Part 1
Ранней весной Коля бомжевал на вокзале. Это было мрачное, ненавистное время. В пасмурную погоду сильно болела правая часть головы, и в глазу расплывались тошнотворные коричневые круги — последствие давнего сотрясения мозга. Когда-то в тесной забегаловке возле «Привоза» Коля получил удар бутылкой в лоб, подробностей в потертой памяти не сохранилось, всплывала только проникновенная пьяная ругань, дополненная оглушающим ударом, теплая, густая кровь, заливающая глаза и состояние шокового блаженства, сулившего надежду, что вот, наконец-то отмучился. Потом тяжкое похмелье в сыром подвале, тошнило, внешний мир давил сознание. Всякий раз, как только Коля приподымал голову, незримые черти дергали мозг железными крюками, мучительно больно было открывать глаза и видеть свет из узенького окошка. Он стонал громко в голос, ныл сухими слезами, подползая к текущей трубе и ловя сухим, как щепка, языком ржавую воду. Вечные муки, без возможности умереть, были слишком большим испытанием для его почти несуществующей воли, и Коля ныл, как запертый в чулане ребенок, призывая на свою голову любые беды, но только не эту боль, не эту западню. Никто не помог ему и не наказал его, видать не по нутру была любая возня в полутемном вонючем погребе малость озадаченным жильцам дома наверху. Кроме редких нервных выкриков «Какая сука воет?!», «Щас прибью тебя, скотина!», долетевших со двора, большего внимания он не заслужил, никто не шел его душить или убивать рассыпанными кругом кирпичами. Коля пил воду и рвал водой под присмотром удивленной полосатой кошки, он забывался сном в грязи возле трубы, не в силах отползти в сторону, просыпался в луже, чувствуя холод, и снова стонал и плакал. Казалось, что мучениям не будет конца, и оказалось, что не казалось, но сил изменить что-либо не было.
«Боже, хочу умереть, Боже, я тут не нужен, забери меня!», — шептал Коля, однако смерти, как и всем прочим, не было дела до бомжа. На исходе невесть какой ночи, он в который раз проснулся и, наконец, ясно увидел свое пристанище, ничего уже не болело, чесалась заживающая рана на лбу, к которой прилипли волосы. Если б не эта чесотка, Коля, возможно, поверил бы, что перешел в мир иной, но нет – утренний луч из окошка пригревал, стал ощущаться голод, есть желания — еще не старый. Он ожил, чтобы снова есть и пить. Особенно пить.
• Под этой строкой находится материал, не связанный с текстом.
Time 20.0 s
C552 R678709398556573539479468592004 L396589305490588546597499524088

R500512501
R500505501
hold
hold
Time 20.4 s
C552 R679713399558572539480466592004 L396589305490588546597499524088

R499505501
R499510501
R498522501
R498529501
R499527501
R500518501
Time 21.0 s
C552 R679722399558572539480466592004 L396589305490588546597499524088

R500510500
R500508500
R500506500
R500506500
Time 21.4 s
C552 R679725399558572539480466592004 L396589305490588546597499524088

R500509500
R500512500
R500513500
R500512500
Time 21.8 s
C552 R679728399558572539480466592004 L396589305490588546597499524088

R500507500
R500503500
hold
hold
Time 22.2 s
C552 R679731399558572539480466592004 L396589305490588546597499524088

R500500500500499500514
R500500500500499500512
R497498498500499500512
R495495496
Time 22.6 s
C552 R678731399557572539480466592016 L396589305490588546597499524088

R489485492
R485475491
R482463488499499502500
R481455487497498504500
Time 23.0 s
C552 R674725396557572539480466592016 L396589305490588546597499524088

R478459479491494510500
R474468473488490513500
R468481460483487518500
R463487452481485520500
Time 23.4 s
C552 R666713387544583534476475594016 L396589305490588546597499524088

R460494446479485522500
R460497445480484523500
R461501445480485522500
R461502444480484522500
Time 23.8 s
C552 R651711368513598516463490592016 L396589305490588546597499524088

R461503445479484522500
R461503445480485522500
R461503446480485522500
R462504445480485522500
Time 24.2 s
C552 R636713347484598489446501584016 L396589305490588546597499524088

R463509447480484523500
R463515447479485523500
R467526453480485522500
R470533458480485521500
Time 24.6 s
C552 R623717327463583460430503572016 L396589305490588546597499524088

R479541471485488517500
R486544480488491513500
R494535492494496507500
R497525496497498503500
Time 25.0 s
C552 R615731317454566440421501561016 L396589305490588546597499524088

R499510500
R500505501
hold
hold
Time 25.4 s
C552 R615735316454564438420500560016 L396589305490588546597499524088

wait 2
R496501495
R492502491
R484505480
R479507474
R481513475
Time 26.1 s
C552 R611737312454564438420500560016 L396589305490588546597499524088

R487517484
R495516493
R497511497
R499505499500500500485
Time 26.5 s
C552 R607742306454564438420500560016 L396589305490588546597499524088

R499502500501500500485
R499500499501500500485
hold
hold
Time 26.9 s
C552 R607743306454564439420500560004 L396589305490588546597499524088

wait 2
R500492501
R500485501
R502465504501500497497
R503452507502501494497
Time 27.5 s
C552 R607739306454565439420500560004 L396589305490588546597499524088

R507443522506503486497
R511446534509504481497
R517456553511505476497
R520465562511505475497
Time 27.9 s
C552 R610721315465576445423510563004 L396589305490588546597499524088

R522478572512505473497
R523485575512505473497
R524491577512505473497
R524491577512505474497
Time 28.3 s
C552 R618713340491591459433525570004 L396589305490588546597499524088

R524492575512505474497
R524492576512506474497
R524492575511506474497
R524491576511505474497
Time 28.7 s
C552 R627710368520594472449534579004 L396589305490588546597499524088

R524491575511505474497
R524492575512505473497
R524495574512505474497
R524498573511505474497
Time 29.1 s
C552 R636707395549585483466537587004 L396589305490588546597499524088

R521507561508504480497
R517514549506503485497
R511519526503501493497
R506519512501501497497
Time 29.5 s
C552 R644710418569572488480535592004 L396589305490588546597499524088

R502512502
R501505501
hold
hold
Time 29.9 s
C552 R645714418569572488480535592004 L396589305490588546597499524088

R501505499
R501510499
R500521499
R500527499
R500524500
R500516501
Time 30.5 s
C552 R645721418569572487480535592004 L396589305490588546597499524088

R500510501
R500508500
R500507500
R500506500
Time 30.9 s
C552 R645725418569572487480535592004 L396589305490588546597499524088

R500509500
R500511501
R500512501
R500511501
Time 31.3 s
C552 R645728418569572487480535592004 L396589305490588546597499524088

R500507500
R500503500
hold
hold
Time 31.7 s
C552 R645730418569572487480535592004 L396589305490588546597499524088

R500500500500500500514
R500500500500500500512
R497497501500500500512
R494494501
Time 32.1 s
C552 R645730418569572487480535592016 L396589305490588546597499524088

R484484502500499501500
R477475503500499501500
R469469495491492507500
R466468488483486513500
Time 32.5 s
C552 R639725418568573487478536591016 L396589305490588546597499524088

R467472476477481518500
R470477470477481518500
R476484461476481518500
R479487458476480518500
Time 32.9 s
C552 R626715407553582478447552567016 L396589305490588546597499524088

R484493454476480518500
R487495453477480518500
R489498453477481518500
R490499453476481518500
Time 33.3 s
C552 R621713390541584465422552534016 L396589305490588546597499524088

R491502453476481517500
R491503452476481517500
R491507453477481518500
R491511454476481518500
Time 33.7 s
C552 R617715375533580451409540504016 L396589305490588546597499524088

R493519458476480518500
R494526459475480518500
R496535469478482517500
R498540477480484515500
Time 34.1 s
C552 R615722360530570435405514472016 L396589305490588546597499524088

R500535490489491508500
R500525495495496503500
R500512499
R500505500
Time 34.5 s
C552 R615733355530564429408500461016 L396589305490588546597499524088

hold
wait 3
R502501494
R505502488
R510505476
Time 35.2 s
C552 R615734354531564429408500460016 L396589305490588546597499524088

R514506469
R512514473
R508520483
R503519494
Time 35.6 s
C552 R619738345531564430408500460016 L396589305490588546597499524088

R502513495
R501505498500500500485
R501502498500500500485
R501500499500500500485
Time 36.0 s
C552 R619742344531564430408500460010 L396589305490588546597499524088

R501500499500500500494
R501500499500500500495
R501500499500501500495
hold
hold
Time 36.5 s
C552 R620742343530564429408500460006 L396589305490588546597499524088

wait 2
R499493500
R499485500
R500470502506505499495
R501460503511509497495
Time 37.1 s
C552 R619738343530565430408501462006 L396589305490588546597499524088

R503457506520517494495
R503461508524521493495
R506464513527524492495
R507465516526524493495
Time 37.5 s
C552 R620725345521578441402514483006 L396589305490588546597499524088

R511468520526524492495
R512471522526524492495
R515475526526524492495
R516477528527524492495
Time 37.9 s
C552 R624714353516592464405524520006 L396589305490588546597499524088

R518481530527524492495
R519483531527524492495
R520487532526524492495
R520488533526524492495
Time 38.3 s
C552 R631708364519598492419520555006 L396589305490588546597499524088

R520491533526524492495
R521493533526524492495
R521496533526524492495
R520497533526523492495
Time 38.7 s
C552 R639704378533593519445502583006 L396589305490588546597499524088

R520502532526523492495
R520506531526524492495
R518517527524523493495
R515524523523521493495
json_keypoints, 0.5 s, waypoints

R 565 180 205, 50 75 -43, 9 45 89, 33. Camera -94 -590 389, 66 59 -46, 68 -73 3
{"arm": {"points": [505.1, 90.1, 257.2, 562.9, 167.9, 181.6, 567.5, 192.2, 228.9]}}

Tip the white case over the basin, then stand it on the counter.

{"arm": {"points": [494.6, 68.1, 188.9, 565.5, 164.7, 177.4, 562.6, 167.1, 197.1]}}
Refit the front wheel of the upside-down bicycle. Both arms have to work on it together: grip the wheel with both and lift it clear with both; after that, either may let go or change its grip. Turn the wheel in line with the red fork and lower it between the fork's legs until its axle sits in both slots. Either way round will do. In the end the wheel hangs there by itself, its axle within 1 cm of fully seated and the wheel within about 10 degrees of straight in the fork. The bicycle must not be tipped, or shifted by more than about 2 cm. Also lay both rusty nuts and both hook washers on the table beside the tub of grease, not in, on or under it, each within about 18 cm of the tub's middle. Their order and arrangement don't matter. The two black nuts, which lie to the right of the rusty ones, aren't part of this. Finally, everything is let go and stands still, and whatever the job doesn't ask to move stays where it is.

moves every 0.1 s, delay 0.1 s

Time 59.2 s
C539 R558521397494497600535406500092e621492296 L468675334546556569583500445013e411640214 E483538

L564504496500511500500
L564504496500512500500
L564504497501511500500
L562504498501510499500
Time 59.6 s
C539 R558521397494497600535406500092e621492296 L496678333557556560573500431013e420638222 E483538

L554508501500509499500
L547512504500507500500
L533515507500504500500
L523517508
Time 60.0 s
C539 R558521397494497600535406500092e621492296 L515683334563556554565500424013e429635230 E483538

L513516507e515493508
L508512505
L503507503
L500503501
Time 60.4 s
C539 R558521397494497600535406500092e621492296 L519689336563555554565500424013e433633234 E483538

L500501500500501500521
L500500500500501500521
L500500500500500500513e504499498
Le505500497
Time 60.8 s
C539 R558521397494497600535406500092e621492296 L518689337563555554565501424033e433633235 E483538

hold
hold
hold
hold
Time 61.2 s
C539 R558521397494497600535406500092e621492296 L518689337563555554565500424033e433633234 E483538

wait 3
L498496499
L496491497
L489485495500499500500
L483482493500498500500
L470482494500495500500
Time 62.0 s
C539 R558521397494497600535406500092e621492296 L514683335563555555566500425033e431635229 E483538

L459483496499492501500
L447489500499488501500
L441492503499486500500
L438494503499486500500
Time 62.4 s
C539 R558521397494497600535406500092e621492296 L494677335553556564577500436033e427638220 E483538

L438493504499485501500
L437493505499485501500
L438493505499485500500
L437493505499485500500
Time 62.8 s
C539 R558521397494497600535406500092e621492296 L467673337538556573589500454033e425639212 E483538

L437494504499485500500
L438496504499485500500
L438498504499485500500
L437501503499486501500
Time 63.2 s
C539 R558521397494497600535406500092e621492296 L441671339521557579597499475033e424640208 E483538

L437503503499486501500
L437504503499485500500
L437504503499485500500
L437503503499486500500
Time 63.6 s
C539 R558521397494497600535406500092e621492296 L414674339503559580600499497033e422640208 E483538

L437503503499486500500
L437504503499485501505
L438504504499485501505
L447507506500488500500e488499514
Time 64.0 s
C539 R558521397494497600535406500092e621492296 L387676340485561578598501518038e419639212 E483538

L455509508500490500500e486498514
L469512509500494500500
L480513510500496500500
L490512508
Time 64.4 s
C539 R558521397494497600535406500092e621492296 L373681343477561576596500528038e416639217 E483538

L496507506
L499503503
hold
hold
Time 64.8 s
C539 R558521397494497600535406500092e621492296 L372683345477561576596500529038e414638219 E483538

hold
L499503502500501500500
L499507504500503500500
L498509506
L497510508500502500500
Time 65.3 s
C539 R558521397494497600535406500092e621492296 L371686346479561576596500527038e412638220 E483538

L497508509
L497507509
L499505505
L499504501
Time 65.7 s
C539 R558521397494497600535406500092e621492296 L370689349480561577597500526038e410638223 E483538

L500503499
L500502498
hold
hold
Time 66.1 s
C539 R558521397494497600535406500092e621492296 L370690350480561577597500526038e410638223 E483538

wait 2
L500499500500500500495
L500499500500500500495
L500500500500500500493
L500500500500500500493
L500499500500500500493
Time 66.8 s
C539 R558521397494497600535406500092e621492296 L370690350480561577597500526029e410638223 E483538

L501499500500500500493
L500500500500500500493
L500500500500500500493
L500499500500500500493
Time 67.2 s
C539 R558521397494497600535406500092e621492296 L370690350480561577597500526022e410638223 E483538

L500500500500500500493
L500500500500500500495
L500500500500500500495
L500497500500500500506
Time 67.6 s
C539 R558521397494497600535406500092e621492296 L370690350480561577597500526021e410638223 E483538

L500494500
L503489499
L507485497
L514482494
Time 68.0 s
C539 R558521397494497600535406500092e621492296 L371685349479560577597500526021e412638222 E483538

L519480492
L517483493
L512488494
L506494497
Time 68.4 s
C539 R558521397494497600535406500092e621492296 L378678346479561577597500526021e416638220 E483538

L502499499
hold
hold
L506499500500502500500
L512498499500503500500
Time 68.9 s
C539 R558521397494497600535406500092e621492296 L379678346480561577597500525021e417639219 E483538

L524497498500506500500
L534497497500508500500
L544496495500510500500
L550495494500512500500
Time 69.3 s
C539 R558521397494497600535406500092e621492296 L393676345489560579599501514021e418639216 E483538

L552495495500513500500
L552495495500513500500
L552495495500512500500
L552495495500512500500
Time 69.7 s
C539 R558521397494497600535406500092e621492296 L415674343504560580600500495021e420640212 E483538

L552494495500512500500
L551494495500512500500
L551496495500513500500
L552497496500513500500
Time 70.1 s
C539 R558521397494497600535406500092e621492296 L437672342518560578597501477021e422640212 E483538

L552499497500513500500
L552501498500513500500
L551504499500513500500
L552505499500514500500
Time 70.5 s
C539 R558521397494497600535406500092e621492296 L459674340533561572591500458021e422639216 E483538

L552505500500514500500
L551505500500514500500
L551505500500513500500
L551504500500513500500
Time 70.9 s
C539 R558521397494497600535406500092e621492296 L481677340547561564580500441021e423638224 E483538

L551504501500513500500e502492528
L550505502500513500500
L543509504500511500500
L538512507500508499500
Следствием этой неприятности были сезонные головные боли в пасмурную погоду в светлое время суток, от них спасала только ударная доза водки, почитаемой за лекарство. В тот день ему удалось остограмиться дважды, к вечеру хмель почти выветрился, но и мука тоже прошла. Коля забился в дальний угол зала ожидания на втором этаже вокзала и приготовился уснуть в уютном теплом месте под монотонный гул людского моря.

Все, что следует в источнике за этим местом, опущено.